A nurse is preparing to assist with a percutaneous endoscopic gastrostomy (PEG) tube insertion for a patient requiring long-term enteral feeding. What action should the nurse prioritize to ensure procedural success?
- A. Confirming the patient's fasting status before the PEG tube insertion
- B. Positioning the patient in a supine position with the head of the bed elevated
- C. Administering prophylactic antibiotics to prevent infection
- D. Coordinating with radiology or gastroenterology for procedural guidance Dermatology
Correct Answer: D
Rationale: Coordinating with radiology or gastroenterology for procedural guidance is crucial to ensure the success of a percutaneous endoscopic gastrostomy (PEG) tube insertion. This procedure is typically performed under endoscopic guidance to ensure proper placement of the tube into the stomach through the abdominal wall. Radiology or gastroenterology professionals are trained to perform and guide the insertion procedure, making their involvement essential for a successful outcome. Additionally, their expertise helps minimize the risk of complications during and after the PEG tube placement.
A patient with suspected pulmonary embolism (PE) presents with sudden onset dyspnea, pleuritic chest pain, and hemoptysis. Which of the following diagnostic tests is most appropriate for confirming the diagnosis?
- A. Chest X-ray
- B. Electrocardiography (ECG)
- C. D-dimer assay
- D. Spiral computed tomography (CT) angiography
Correct Answer: D
Rationale: Spiral CT angiography is the most appropriate test for confirming the diagnosis of pulmonary embolism (PE) in a patient with suspected PE. It is a non-invasive imaging modality that can detect filling defects within the pulmonary vasculature indicative of a clot. This diagnostic test has high sensitivity and specificity for diagnosing PE, making it a valuable tool in the management of patients with suspected PE.
On which occasion would a nurse can be charged with negligence?
- A. Giving the patient the wrong medication.
- B. Giving competent care.
- C. Following standards of care.
- D. Communicating with another health team.
Correct Answer: A
Rationale: A nurse can be charged with negligence when they give the patient the wrong medication. Negligence in healthcare typically refers to a situation where a healthcare provider fails to provide a standard level of care, resulting in harm to the patient. Giving the wrong medication can lead to serious consequences for the patient, including adverse reactions, worsening of the condition, or even death. It is a clear violation of the duty of care that a nurse owes to their patients, and such a mistake can have legal and professional repercussions for the nurse.
A postpartum client with a history of gestational diabetes expresses concern about managing blood sugar levels while breastfeeding. What nursing intervention should be prioritized to address the client's concerns?
- A. Educating the client about the importance of balanced nutrition and frequent monitoring of blood glucose levels
- B. Recommending insulin supplementation to maintain target blood sugar levels
- C. Encouraging the client to avoid breastfeeding to prevent fluctuations in blood sugar levels
- D. Referring the client to a dietitian for a specialized postpartum meal plan
Correct Answer: A
Rationale: Educating the client about the importance of balanced nutrition and frequent monitoring of blood glucose levels should be prioritized to address the client's concerns about managing blood sugar levels while breastfeeding.

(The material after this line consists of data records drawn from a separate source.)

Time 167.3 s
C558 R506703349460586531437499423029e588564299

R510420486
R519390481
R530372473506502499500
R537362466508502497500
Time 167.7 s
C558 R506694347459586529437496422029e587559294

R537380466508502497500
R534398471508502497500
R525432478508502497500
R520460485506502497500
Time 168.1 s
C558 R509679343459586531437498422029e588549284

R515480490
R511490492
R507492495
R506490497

This intervention helps empower the client to make informed choices about her diet and monitor her blood sugar levels effectively. By focusing on balanced nutrition and regular blood glucose monitoring, the client can better manage her blood sugar levels during the postpartum period and while breastfeeding, reducing the risk of complications associated with gestational diabetes. It also promotes overall health and well-being for both the mother and the baby.